Through support for biomass, Britain has become a world leader in the technologies and the regulations needed to ensure a low-carbon supply chain. This is being studied throughout the world as other nations seek to create stable, low-carbon energy systems. Just like the UK, those countries are often looking for more abundant bioenergy resources than their own landscapes provide, which means turning to the global shipping and ports system to access the ‘wood baskets’ of the world, especially the US and Canada.

The resources available in North America are vast; the working forests supplying Drax in the southern USA are three times the entire landmass of Great Britain. You can drive for hours without seeing anything but trees. And they’re growing faster than they’re being harvested, with annual net growth of around 0.7-1%. Foresters there manage growth rates to ensure constant net growth and to prevent land being turned over to urban or agricultural use. Their priority is supplying high-quality timber for buildings and furniture. Woody material that they can’t use because it’s misshapen, diseased or too small, they often burn on site or leave to rot. The alternative is to sell to industries such as pulp and paper or bioenergy. With many paper mills shutting down, bioenergy provides a profitable alternative revenue stream for the forest. Put simply, bioenergy helps keep forests as forests. As a result, standing stocks in the southeastern USA have more than doubled over 70 years. There’s a similar story in Canada and the EU.

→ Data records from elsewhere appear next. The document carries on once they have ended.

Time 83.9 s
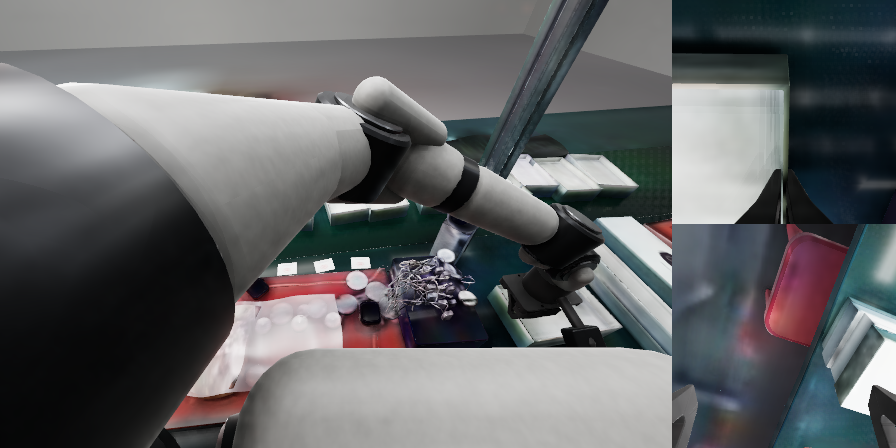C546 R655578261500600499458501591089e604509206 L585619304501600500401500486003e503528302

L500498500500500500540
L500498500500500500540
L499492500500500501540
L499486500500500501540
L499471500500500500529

So a waste product becomes a way to replace fossil fuels in our energy system and a way to support international forestry.

However, this isn’t the end of the low-carbon story. By regulating the entire biomass supply chain, the UK ensures bioenergy provides a genuine reduction in emissions. UK-based generators have their supply chains, from forest to power station, independently audited and they must show a cut in emissions of at least 60% compared to fossil fuels. That requirement is growing far stricter in coming years, creating extra incentives (and funding) for shipping to decarbonise through bold technological advances.

Through British ports, we can access the world’s forestry resources in a way that supports forest growth, lowers emissions and drives industrial innovation. This isn’t temporary or transitional. As bioenergy becomes an accepted commodity for energy systems around the world (as the IEA and IPCC suggest), and as BECCS technology becomes a scalable reality, global shipping will play a central role. It’s a long-term partnership.